KDD Process. Source: https://www2.cs.uregina.ca/~dbd/cs831/notes/kdd/1_kdd.html

Knowledge Discovery in Databases, commonly referred to as KDD, is a systematic approach to uncovering patterns, relationships, and actionable insights from vast datasets. It involves multiple steps, from selecting and preprocessing data to the actual process of data mining and finally to the interpretation and use of the results. In this article, we will walk through the KDD methodology using a real-world example based on daily household transactions.

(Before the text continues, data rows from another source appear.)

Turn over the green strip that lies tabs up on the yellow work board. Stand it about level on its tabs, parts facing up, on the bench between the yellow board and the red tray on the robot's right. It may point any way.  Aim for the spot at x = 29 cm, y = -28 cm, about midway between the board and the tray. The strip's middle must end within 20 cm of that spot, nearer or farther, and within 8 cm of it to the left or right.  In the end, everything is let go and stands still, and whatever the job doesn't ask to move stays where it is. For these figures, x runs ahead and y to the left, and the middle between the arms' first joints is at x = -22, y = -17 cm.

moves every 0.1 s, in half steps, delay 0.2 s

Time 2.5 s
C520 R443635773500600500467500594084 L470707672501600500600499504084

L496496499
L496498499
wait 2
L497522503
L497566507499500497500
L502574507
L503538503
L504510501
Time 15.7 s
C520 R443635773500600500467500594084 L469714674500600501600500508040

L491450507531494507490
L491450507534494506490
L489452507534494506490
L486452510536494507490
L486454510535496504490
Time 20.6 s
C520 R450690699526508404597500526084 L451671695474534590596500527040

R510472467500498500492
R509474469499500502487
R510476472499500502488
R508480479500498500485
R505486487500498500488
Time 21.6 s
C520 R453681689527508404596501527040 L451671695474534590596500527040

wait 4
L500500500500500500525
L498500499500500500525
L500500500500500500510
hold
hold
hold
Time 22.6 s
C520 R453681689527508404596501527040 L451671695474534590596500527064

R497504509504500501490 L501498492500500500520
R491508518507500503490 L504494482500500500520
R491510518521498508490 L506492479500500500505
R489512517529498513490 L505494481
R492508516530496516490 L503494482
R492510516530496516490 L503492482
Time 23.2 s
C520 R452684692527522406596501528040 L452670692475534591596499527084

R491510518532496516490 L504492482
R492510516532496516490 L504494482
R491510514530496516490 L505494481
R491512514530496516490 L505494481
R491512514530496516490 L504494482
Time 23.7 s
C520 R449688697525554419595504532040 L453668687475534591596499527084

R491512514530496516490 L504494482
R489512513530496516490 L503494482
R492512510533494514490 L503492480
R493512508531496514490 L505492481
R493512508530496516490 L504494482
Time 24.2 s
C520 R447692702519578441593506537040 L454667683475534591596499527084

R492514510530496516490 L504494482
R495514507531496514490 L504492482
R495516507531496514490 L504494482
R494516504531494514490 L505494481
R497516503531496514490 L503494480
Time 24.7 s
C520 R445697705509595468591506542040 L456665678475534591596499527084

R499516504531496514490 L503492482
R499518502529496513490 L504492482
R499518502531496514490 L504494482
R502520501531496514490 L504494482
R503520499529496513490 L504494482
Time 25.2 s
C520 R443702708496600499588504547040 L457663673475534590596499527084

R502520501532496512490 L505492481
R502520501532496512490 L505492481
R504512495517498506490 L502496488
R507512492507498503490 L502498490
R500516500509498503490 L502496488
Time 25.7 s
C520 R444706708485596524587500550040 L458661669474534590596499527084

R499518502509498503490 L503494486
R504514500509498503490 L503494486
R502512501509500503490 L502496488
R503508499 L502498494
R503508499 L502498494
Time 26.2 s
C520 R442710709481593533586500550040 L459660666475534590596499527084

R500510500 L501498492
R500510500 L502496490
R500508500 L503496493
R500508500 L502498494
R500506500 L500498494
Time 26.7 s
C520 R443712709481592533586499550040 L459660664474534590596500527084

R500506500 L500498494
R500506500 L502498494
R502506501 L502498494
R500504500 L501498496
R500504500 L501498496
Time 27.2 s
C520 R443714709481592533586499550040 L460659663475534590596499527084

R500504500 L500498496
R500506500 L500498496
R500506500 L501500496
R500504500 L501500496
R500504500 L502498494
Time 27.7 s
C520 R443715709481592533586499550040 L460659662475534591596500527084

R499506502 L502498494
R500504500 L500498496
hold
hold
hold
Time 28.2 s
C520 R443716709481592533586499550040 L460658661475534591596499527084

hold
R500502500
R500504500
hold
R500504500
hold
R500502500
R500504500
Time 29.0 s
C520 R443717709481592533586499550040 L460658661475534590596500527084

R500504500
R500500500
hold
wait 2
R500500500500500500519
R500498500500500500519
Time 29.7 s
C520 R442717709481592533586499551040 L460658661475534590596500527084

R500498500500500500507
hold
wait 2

I will be skipping a lot of code, so you can find the full version of the google colab notebook in the my GitHub Repo at this link.

What is KDD?

KDD stands for Knowledge Discovery in Databases. It is an iterative process in which evaluation metrics can be developed, mining improved, and new data integrated and transformed to produce useful information. The typical steps involved in the KDD process are:

  1. Data Selection
  2. Data Cleaning (Preprocessing)
  3. Data Transformation
  4. Data Mining
  5. Interpretation (Internalization)

For our practical demonstration, we’ll use a dataset containing daily household transactions, which can be found here.

1) Data Selection

The first step in the KDD process is data selection. This involves gathering data from various sources to form a raw dataset. For this demonstration, we’re assuming that this step has been completed and we have our dataset ready.

# Load the dataset
data = pd.read_csv("/path/to/daily_household_transactions.csv")
# Display the first few rows of the dataset
data.head()

Our dataset comprises columns such as:

  • Date: The transaction date
  • Mode: Payment mode (Cash, Bank Account, etc.)
  • Category: Transaction category (Transportation, Food, etc.)
  • Subcategory: More detailed classification
  • Note: Additional transaction-related notes
  • Amount: Transaction amount
  • Income/Expense: Specifies if the transaction was income or an expense
  • Currency: Transaction currency (e.g., INR)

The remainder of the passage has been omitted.